I wrote about things that were important, like unemployment, Afghanistan and women's rights. I also wrote about things that were trivial, like sports, favorite foods and my yearly battle with Christmas lights.
The tally: 1,460 letters, well over a half-million words, or enough to fill about seven novels. Laid out as one line of text, these letters would stretch almost 3½ miles or considerably longer than the inaugural parade route.
I did not intend to get in this deep.
The first letter, written on that cold Inauguration Day four years ago, was a bit of a lark. Some weeks earlier, Barack Obama had suggested he wanted to hear from citizens about how to run the country. I thought it would be funny to post a series of letters for his first 10 days on the AC360 blog. People liked it, I decided to go for a month, and Bob's-your-uncle here we are.
The first year was easy. We all have ideas about what we would do if we were in charge. Bad ideas usually, but ideas nonetheless. I prattled on about the economy, security, bipartisanship, foreign affairs and his bowling technique.
The second year grew a bit harder. By thinking every day about the presidency, I became more aware of how many intractable, repetitive issues press down upon any person who takes that job.
In the third year, I surged ahead. Having accepted that my fountain of easy ideas had run dry, I dedicated more serious thought to what I would say. To be sure, the letters became less entertaining, but I liked to imagine that they had more substance, although in retrospect I was probably wrong.

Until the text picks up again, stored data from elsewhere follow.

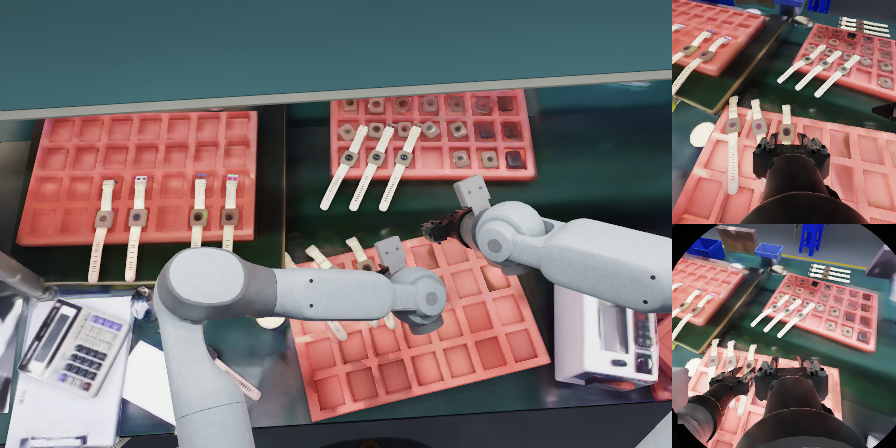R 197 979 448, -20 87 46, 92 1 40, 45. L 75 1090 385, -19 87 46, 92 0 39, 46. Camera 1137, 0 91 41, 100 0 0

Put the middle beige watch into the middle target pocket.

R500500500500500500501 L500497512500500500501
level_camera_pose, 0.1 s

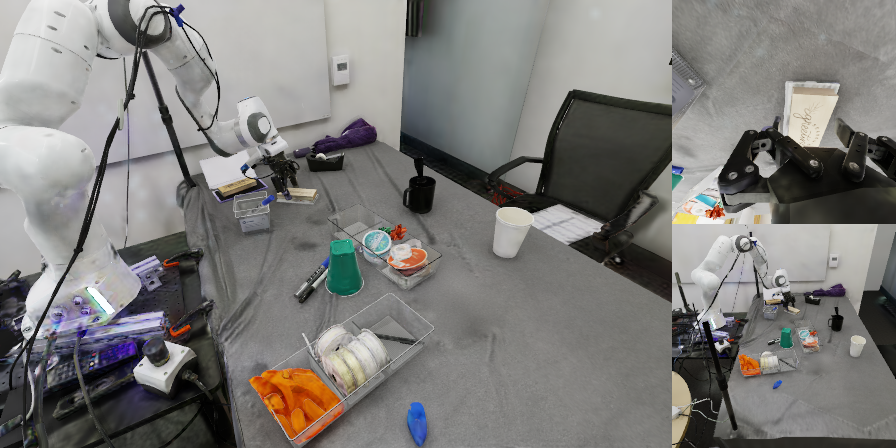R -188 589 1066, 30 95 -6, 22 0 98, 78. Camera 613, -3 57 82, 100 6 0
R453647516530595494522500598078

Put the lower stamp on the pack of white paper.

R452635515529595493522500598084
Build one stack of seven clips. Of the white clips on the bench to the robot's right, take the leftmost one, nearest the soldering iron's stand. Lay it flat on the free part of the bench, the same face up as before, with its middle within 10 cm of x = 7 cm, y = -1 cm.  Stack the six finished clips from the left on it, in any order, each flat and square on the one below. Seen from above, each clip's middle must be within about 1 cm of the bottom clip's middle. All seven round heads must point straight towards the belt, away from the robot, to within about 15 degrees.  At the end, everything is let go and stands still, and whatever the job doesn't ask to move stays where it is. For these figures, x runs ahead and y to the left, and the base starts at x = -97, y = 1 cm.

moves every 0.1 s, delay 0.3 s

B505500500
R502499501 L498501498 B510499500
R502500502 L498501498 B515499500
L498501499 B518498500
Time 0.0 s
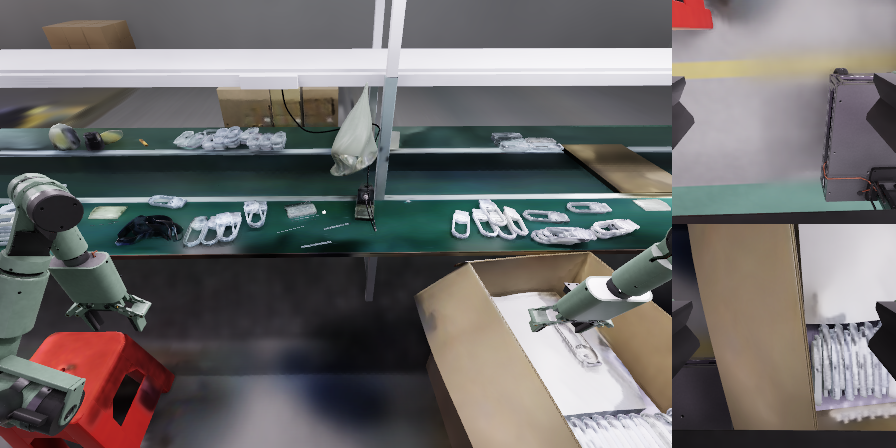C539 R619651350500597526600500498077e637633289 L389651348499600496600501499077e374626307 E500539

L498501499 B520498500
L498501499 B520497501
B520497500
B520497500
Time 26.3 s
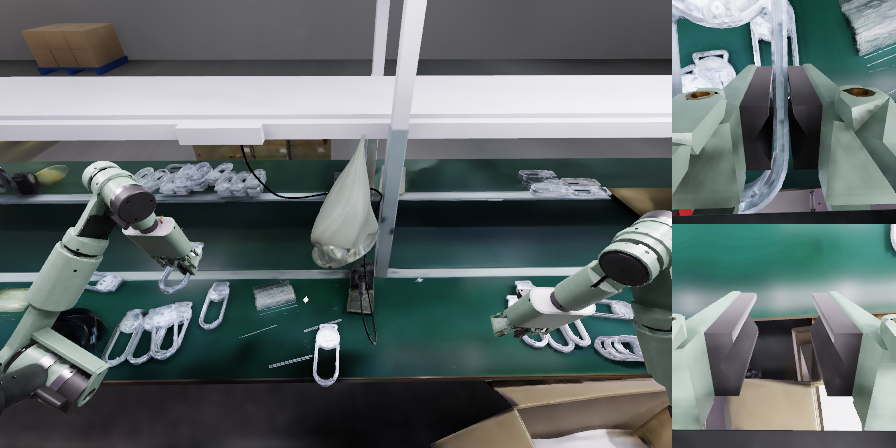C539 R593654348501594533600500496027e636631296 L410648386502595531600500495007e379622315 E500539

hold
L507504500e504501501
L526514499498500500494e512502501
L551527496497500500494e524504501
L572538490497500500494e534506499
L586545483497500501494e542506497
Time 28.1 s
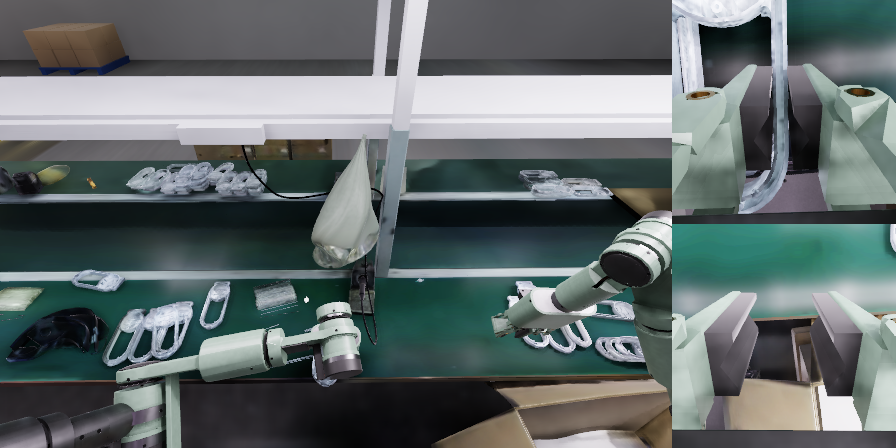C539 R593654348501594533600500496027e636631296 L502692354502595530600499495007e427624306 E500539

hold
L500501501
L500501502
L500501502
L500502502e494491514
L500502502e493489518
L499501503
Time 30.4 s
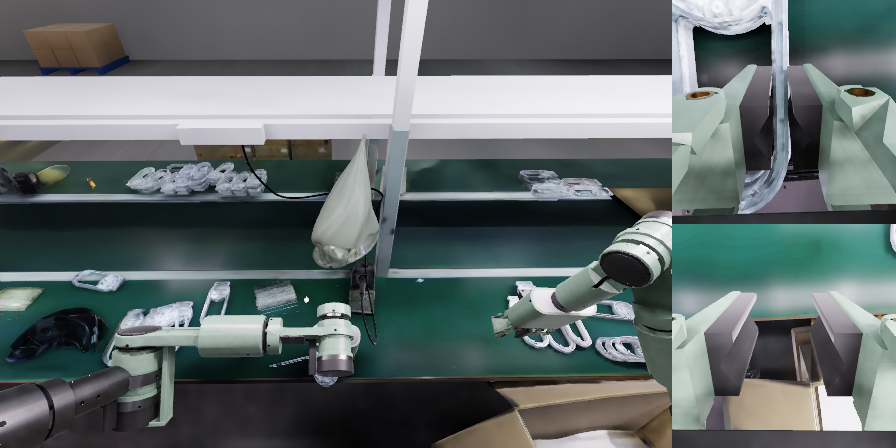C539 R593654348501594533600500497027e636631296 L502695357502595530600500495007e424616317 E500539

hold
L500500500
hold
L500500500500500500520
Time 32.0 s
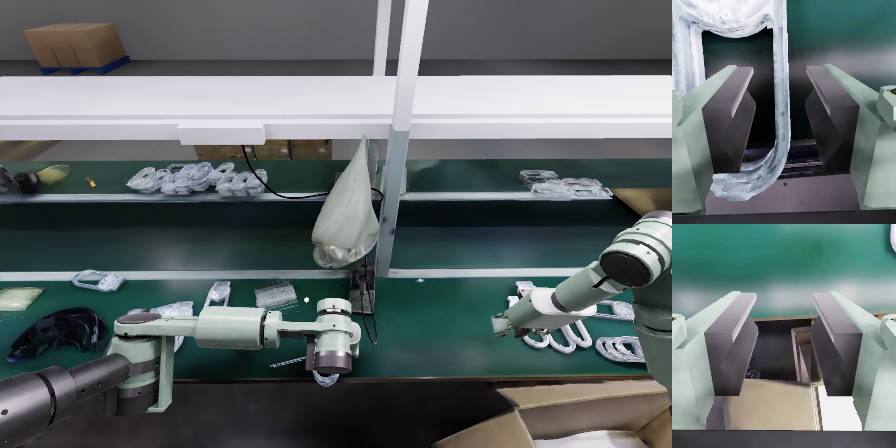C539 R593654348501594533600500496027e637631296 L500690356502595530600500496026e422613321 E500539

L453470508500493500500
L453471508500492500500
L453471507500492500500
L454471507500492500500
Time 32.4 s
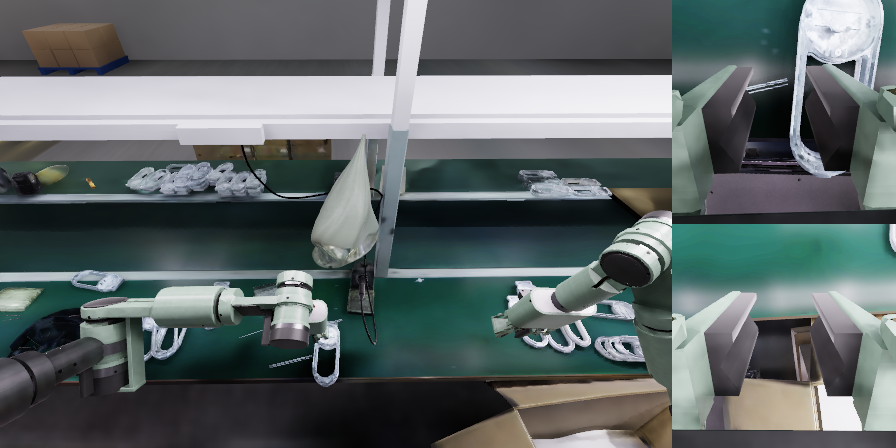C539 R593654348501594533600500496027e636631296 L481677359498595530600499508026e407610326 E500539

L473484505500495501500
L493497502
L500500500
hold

And in this fourth year, I struggled. It seemed many days as if I'd already said everything I had to say and then some. At one point I had considered writing letters to the White House for the rest of my life. The fourth year convinced me that this would be a bad idea. I found myself counting the days to January.
Along the way it occurred to me that being president is probably much harder than most of us suppose. After all, if it is this exhausting just thinking about the job, imagine what it is like actually punching the Oval Office clock. Truthfully, I offered very little advice. More often I presented general notions about how one approaches problems; the same notions I would pass on to anyone in any position who faces daily challenges.
Which, I guess, is pretty much all of us.
I don't know if he ever read a single line. All I know is that in almost every missive, I invited the president to give me a call. He never did. And I don't blame him.
Whether a Democrat or Republican fills that office, answering to the needs of 311 million people is a magnificent and daunting challenge, let alone answering their letters. So I will close my series with the same letter that started it all, by far the shortest of the bunch.
Dear Mr. President,
Congratulations! Watching you on that podium today, surrounded by so many hundreds of thousands of Americans, I could not help but feel inspired by the miracle of democracy and the greatness of our nation. I also have a question: Do you have any idea what you've gotten yourself into?
I know you are busy today, but call when you can.